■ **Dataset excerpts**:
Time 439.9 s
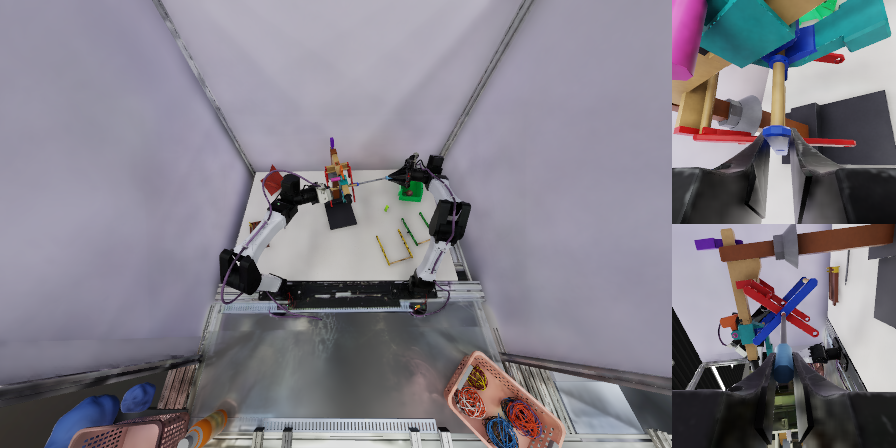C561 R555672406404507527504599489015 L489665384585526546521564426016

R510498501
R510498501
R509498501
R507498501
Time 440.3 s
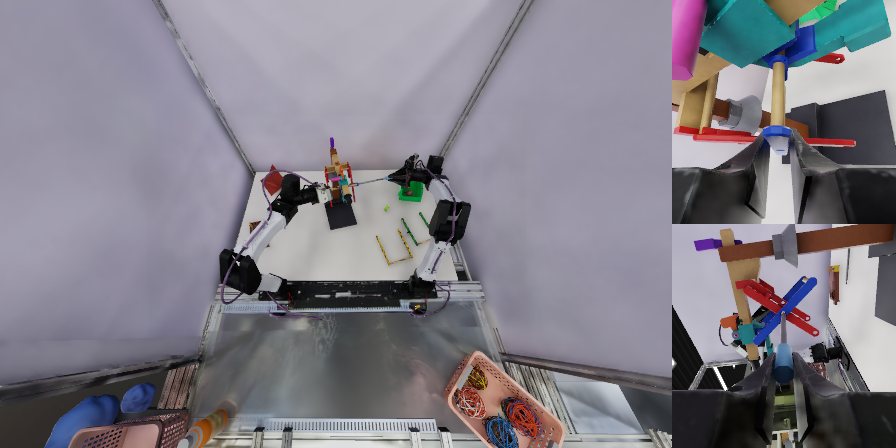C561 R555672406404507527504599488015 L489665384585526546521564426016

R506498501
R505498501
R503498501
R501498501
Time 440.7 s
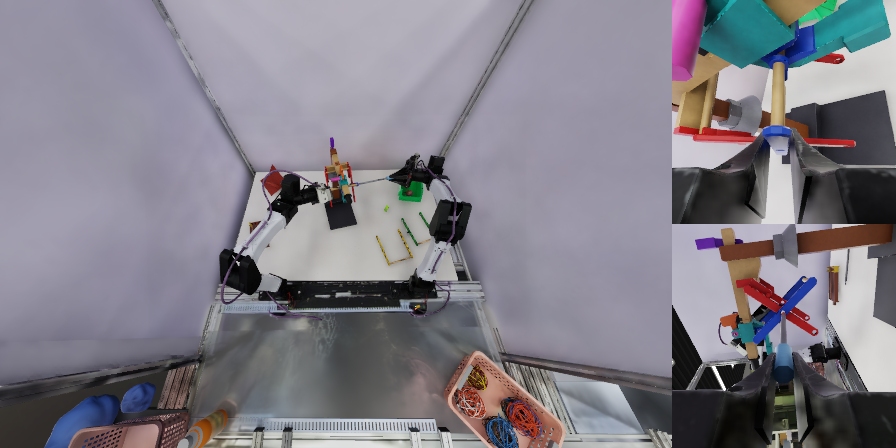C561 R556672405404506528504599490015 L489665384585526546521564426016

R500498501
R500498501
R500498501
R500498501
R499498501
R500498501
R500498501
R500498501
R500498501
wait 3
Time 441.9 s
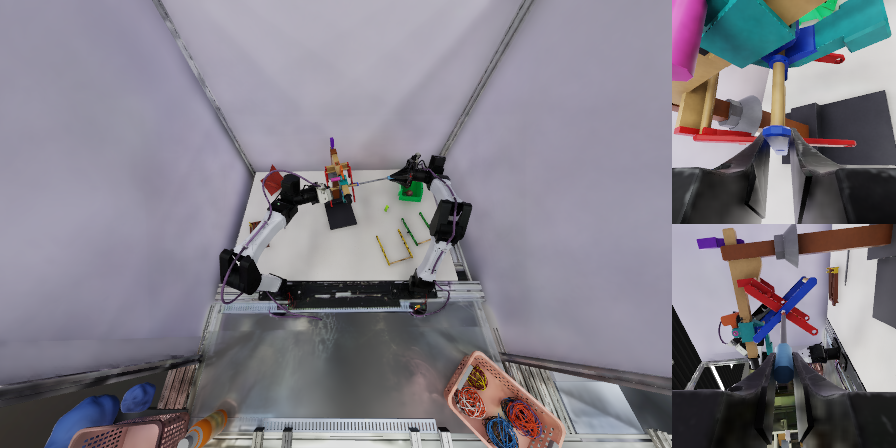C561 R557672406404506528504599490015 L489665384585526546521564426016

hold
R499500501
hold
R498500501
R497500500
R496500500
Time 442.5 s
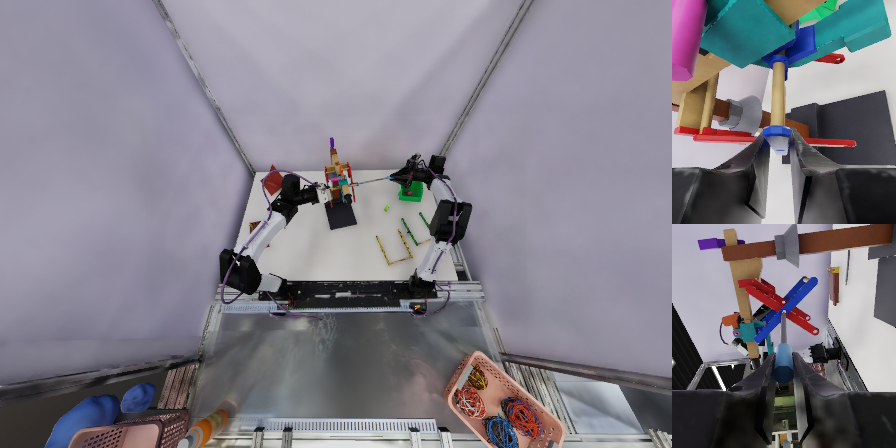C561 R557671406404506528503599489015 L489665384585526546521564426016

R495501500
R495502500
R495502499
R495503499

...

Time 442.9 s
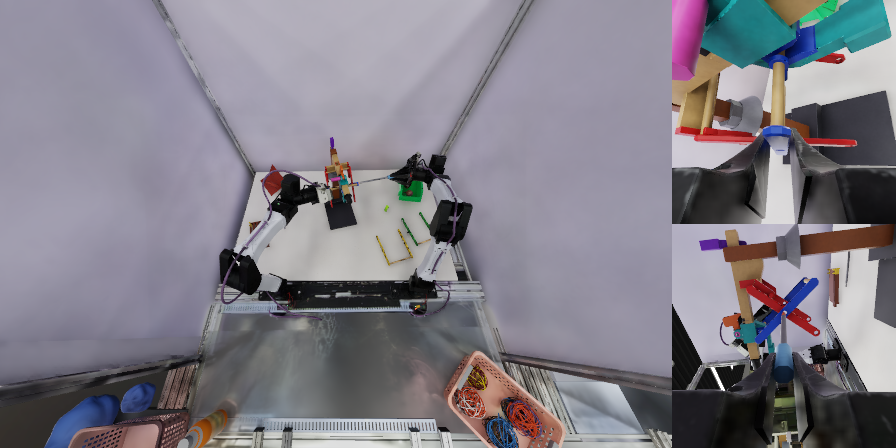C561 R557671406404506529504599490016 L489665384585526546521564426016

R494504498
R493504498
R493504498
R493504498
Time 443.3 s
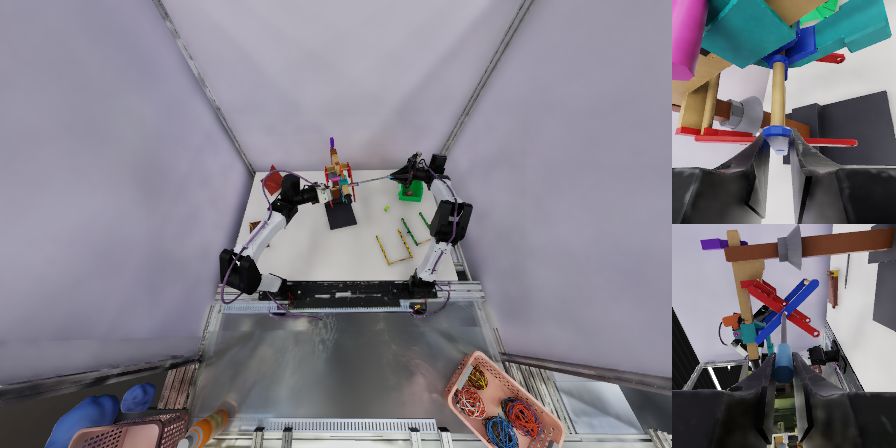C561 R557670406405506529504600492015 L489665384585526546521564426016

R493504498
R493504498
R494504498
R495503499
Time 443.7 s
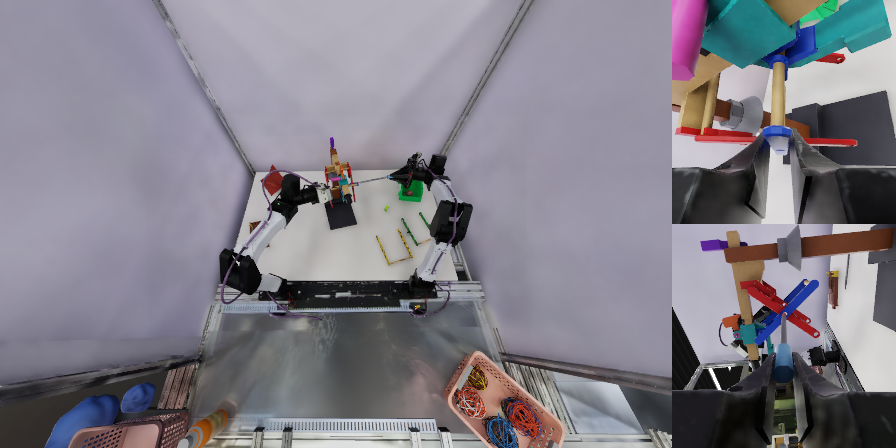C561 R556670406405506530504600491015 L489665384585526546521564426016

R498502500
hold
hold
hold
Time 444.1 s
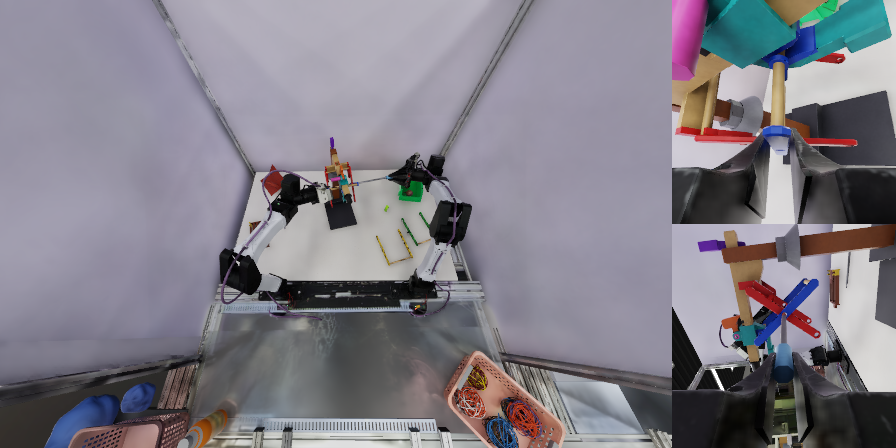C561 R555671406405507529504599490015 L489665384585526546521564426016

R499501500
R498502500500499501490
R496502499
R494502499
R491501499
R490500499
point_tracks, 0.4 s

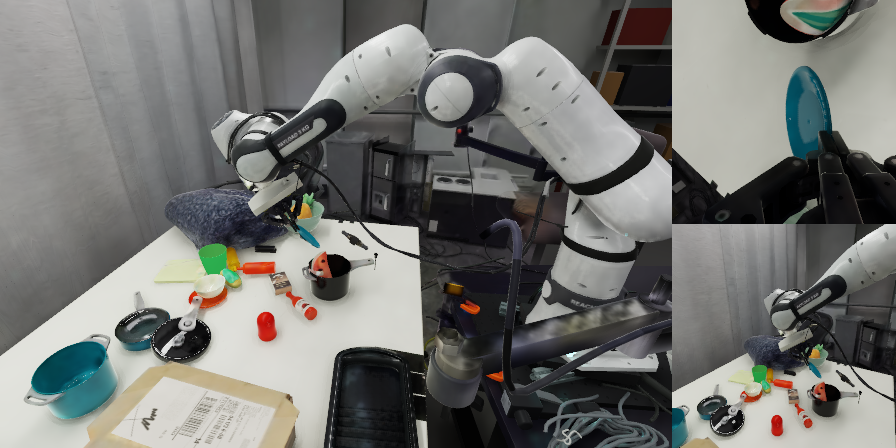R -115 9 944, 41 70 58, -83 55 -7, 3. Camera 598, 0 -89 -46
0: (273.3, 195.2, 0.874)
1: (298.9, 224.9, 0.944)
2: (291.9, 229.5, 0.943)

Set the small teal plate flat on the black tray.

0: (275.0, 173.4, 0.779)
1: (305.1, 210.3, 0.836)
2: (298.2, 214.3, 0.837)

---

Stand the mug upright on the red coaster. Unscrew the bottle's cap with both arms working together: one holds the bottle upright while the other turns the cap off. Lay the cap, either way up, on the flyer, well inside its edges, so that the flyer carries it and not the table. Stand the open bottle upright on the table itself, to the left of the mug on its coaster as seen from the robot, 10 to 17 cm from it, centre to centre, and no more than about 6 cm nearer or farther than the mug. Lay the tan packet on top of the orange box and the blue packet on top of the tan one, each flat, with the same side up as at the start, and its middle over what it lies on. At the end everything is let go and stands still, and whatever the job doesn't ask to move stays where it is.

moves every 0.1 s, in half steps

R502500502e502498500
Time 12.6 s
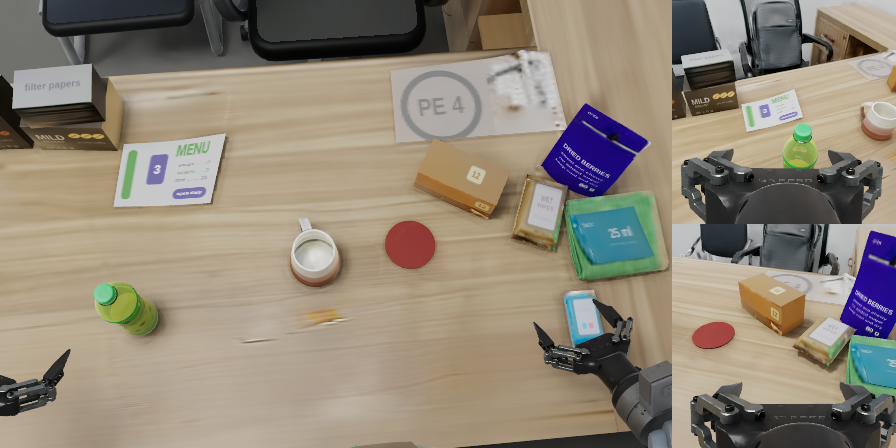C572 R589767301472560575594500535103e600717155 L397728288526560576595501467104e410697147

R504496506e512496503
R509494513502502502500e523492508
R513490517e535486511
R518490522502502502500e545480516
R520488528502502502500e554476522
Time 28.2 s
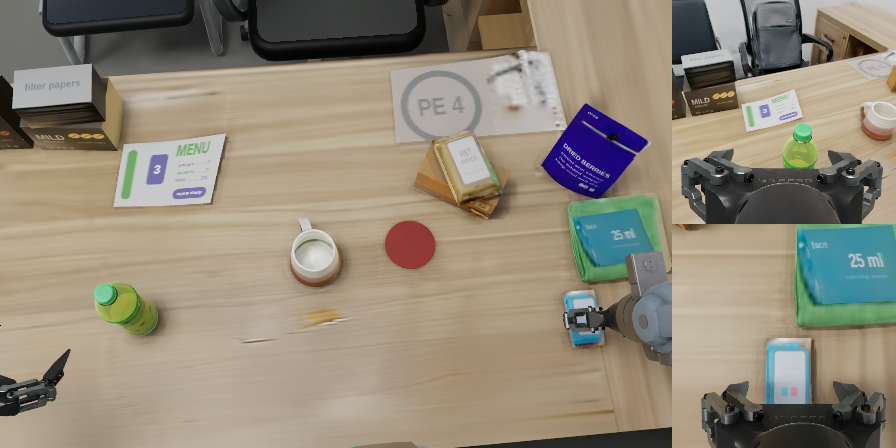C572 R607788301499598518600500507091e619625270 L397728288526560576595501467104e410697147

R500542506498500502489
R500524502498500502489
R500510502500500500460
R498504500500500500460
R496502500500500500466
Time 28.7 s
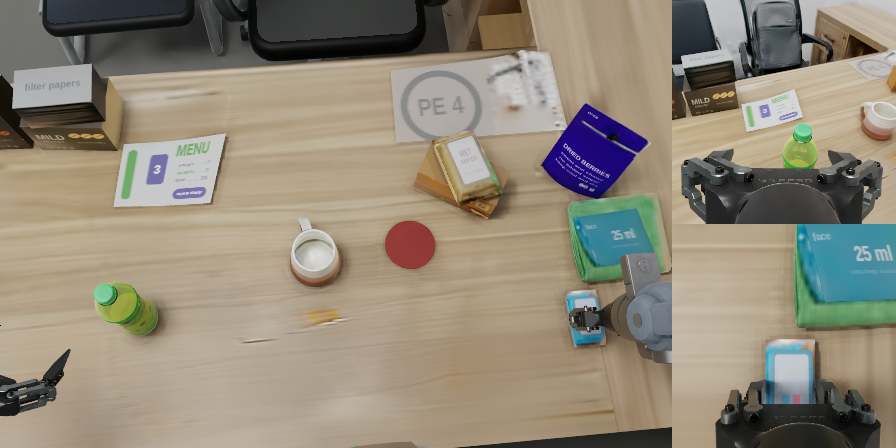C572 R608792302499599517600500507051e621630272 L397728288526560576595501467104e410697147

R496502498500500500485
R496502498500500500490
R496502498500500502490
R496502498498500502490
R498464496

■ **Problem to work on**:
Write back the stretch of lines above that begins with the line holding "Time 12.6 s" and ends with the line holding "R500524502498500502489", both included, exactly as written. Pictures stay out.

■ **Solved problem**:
Time 12.6 s
C572 R589767301472560575594500535103e600717155 L397728288526560576595501467104e410697147

R504496506e512496503
R509494513502502502500e523492508
R513490517e535486511
R518490522502502502500e545480516
R520488528502502502500e554476522
Time 28.2 s
C572 R607788301499598518600500507091e619625270 L397728288526560576595501467104e410697147

R500542506498500502489
R500524502498500502489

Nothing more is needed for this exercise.